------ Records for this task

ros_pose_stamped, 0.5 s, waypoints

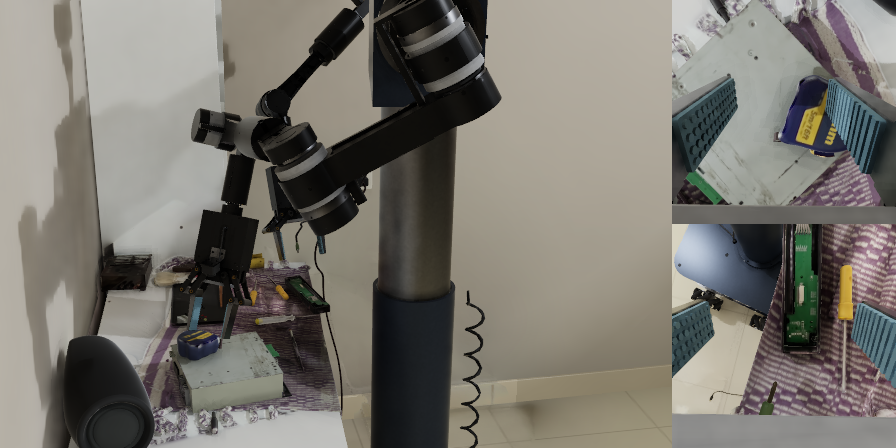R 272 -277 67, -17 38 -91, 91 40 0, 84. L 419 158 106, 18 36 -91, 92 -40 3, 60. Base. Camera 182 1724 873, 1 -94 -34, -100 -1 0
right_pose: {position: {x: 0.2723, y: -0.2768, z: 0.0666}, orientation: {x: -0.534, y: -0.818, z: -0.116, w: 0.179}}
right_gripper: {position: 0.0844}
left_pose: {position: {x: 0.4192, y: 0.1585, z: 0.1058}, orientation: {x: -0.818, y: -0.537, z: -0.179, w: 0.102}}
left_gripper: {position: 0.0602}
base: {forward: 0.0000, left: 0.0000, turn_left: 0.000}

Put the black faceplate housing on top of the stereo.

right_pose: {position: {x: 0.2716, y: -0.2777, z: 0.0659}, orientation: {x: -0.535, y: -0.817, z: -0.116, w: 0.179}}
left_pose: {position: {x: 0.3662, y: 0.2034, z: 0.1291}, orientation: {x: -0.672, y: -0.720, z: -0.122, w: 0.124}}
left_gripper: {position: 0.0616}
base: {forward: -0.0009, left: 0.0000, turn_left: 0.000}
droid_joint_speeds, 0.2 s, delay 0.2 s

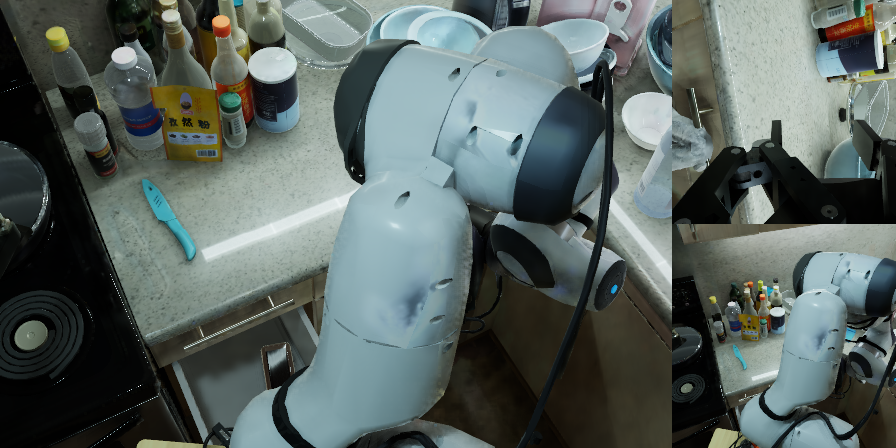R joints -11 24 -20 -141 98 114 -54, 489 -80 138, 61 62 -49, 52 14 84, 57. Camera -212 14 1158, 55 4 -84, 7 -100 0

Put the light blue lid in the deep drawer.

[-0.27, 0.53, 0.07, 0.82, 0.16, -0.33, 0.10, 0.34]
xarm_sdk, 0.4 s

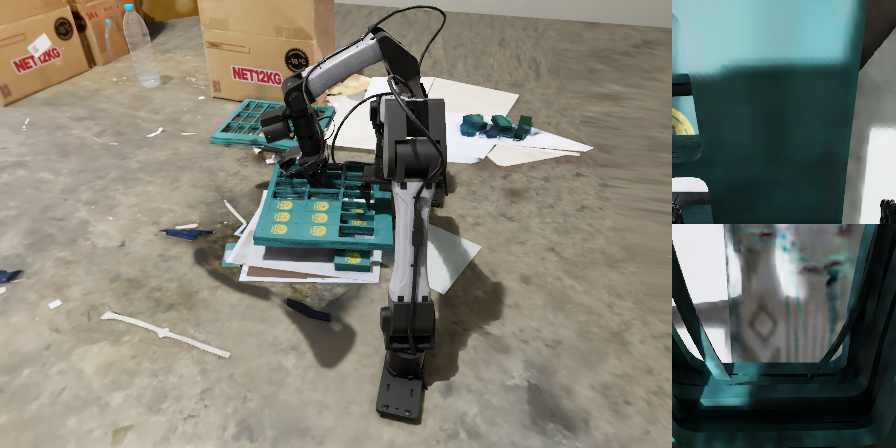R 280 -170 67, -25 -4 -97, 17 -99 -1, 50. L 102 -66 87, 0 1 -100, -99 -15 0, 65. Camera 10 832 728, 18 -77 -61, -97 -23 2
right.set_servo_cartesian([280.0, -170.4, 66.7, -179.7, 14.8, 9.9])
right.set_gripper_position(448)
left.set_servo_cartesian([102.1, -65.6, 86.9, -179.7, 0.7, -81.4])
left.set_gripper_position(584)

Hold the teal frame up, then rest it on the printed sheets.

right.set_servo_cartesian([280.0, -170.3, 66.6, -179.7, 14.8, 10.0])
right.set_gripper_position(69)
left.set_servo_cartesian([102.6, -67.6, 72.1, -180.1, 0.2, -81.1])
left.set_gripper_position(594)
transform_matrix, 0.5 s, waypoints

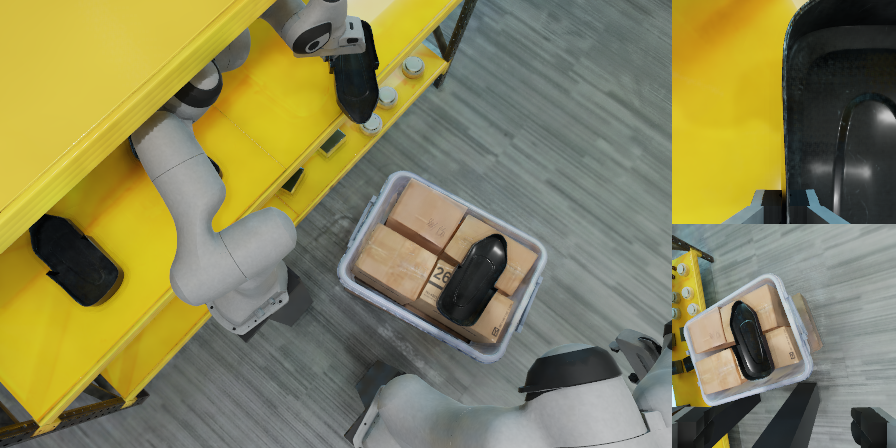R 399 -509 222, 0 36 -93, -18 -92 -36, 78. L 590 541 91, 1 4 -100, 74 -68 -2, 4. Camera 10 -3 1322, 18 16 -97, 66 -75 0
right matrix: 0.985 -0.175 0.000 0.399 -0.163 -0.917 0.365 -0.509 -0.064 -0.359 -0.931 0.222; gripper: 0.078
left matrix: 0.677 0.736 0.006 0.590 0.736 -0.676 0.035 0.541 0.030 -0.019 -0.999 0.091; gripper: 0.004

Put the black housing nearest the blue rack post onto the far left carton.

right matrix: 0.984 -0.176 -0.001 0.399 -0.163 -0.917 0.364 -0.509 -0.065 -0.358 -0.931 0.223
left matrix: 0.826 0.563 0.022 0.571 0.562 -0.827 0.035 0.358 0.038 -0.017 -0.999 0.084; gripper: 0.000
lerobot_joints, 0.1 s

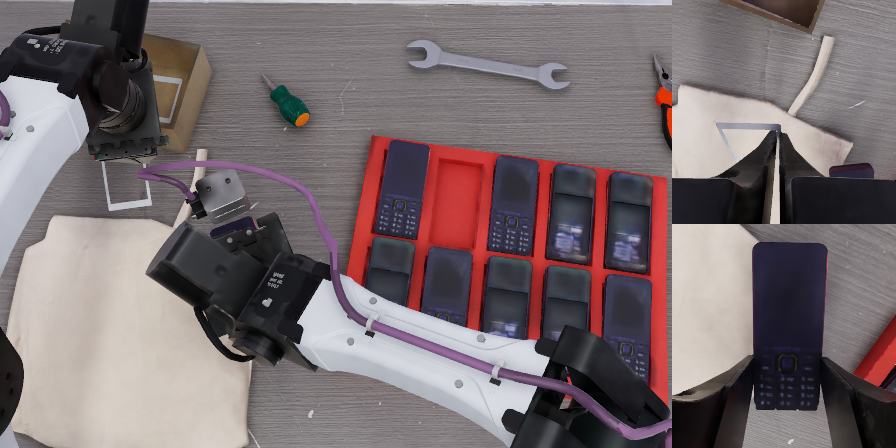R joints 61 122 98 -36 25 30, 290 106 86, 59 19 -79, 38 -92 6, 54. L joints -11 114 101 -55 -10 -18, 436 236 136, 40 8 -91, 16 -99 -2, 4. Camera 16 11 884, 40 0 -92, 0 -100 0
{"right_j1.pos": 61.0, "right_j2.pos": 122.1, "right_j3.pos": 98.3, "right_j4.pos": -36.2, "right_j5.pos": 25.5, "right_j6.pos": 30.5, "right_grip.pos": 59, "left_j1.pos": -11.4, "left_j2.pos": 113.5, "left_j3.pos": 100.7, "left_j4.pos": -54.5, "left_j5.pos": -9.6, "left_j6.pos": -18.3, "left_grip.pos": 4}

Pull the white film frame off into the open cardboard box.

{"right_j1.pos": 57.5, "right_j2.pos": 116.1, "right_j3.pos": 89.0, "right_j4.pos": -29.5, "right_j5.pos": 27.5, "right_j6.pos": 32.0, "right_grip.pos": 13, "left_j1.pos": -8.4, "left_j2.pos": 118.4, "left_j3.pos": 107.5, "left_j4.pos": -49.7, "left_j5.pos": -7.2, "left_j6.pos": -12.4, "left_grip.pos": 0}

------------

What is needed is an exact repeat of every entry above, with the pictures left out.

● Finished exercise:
ros_pose_stamped, 0.5 s, waypoints

R 272 -277 67, -17 38 -91, 91 40 0, 84. L 419 158 106, 18 36 -91, 92 -40 3, 60. Base. Camera 182 1724 873, 1 -94 -34, -100 -1 0
right_pose: {position: {x: 0.2723, y: -0.2768, z: 0.0666}, orientation: {x: -0.534, y: -0.818, z: -0.116, w: 0.179}}
right_gripper: {position: 0.0844}
left_pose: {position: {x: 0.4192, y: 0.1585, z: 0.1058}, orientation: {x: -0.818, y: -0.537, z: -0.179, w: 0.102}}
left_gripper: {position: 0.0602}
base: {forward: 0.0000, left: 0.0000, turn_left: 0.000}

Put the black faceplate housing on top of the stereo.

right_pose: {position: {x: 0.2716, y: -0.2777, z: 0.0659}, orientation: {x: -0.535, y: -0.817, z: -0.116, w: 0.179}}
left_pose: {position: {x: 0.3662, y: 0.2034, z: 0.1291}, orientation: {x: -0.672, y: -0.720, z: -0.122, w: 0.124}}
left_gripper: {position: 0.0616}
base: {forward: -0.0009, left: 0.0000, turn_left: 0.000}
droid_joint_speeds, 0.2 s, delay 0.2 s

R joints -11 24 -20 -141 98 114 -54, 489 -80 138, 61 62 -49, 52 14 84, 57. Camera -212 14 1158, 55 4 -84, 7 -100 0

Put the light blue lid in the deep drawer.

[-0.27, 0.53, 0.07, 0.82, 0.16, -0.33, 0.10, 0.34]
xarm_sdk, 0.4 s

R 280 -170 67, -25 -4 -97, 17 -99 -1, 50. L 102 -66 87, 0 1 -100, -99 -15 0, 65. Camera 10 832 728, 18 -77 -61, -97 -23 2
right.set_servo_cartesian([280.0, -170.4, 66.7, -179.7, 14.8, 9.9])
right.set_gripper_position(448)
left.set_servo_cartesian([102.1, -65.6, 86.9, -179.7, 0.7, -81.4])
left.set_gripper_position(584)

Hold the teal frame up, then rest it on the printed sheets.

right.set_servo_cartesian([280.0, -170.3, 66.6, -179.7, 14.8, 10.0])
right.set_gripper_position(69)
left.set_servo_cartesian([102.6, -67.6, 72.1, -180.1, 0.2, -81.1])
left.set_gripper_position(594)
transform_matrix, 0.5 s, waypoints

R 399 -509 222, 0 36 -93, -18 -92 -36, 78. L 590 541 91, 1 4 -100, 74 -68 -2, 4. Camera 10 -3 1322, 18 16 -97, 66 -75 0
right matrix: 0.985 -0.175 0.000 0.399 -0.163 -0.917 0.365 -0.509 -0.064 -0.359 -0.931 0.222; gripper: 0.078
left matrix: 0.677 0.736 0.006 0.590 0.736 -0.676 0.035 0.541 0.030 -0.019 -0.999 0.091; gripper: 0.004

Put the black housing nearest the blue rack post onto the far left carton.

right matrix: 0.984 -0.176 -0.001 0.399 -0.163 -0.917 0.364 -0.509 -0.065 -0.358 -0.931 0.223
left matrix: 0.826 0.563 0.022 0.571 0.562 -0.827 0.035 0.358 0.038 -0.017 -0.999 0.084; gripper: 0.000
lerobot_joints, 0.1 s

R joints 61 122 98 -36 25 30, 290 106 86, 59 19 -79, 38 -92 6, 54. L joints -11 114 101 -55 -10 -18, 436 236 136, 40 8 -91, 16 -99 -2, 4. Camera 16 11 884, 40 0 -92, 0 -100 0
{"right_j1.pos": 61.0, "right_j2.pos": 122.1, "right_j3.pos": 98.3, "right_j4.pos": -36.2, "right_j5.pos": 25.5, "right_j6.pos": 30.5, "right_grip.pos": 59, "left_j1.pos": -11.4, "left_j2.pos": 113.5, "left_j3.pos": 100.7, "left_j4.pos": -54.5, "left_j5.pos": -9.6, "left_j6.pos": -18.3, "left_grip.pos": 4}

Pull the white film frame off into the open cardboard box.

{"right_j1.pos": 57.5, "right_j2.pos": 116.1, "right_j3.pos": 89.0, "right_j4.pos": -29.5, "right_j5.pos": 27.5, "right_j6.pos": 32.0, "right_grip.pos": 13, "left_j1.pos": -8.4, "left_j2.pos": 118.4, "left_j3.pos": 107.5, "left_j4.pos": -49.7, "left_j5.pos": -7.2, "left_j6.pos": -12.4, "left_grip.pos": 0}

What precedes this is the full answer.